Bank of America’s performance update didn’t break any new ground. Net income for 2025 was $30.5 billion, up 13 percent from the prior year, with earnings per share climbing 19 percent. The bank’s return on tangible common equity came in at 14.2 percent for the full year and jumped to 16 percent in the first quarter of 2026. The stock beat the S&P 500.

Moynihan extensively spoke about “responsible growth” (corporate speak for lending based on credit fundamentals, as opposed to ESG trends). CFACT has pushed back against ESG-based lending for years, and we’ll keep watching how Bank of America lives up to this commitment.

Community investment material was included in the presentation, too. Minimum salary above $50,000 for full-time employees, veterans hiring programs, and stock awards to employees totaling $6.8 billion over the past seven years. Whether those items add up to anything meaningful beyond annual meeting talking points remains to be seen.

One other question at the meeting got a more interesting answer than expected. Shareholder Jeff Piggott pressed management on the influence of proxy advisory firms, specifically Institutional Shareholder Services and Glass Lewis, the two companies whose recommendations drive the majority of institutional votes in America. Bank of America said it supports substantial reform of the proxy system, which could signal a shift in how institutional votes are influenced. It cited the 2.5 million shareholder accounts that voted this year and argued that current technology should produce something better than the existing arrangement. Conservative shareholders and advocacy organizations have been pushing this position for years without much boardroom support.

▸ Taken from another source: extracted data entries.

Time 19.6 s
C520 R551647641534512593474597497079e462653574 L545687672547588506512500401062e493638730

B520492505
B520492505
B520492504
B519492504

Getting it acknowledged from inside a major bank’s annual meeting is at minimum a shift in the conversation.

Now that Bank of America has stated that agricultural borrowers get evaluated on credit fundamentals, not ESG frameworks, CFACT will hold them to that. The animal welfare proposal targeting agricultural lending drew 6.5 percent of the vote. Shareholders aren’t interested in ESG screens dictating credit decisions, and Bank of America knows it.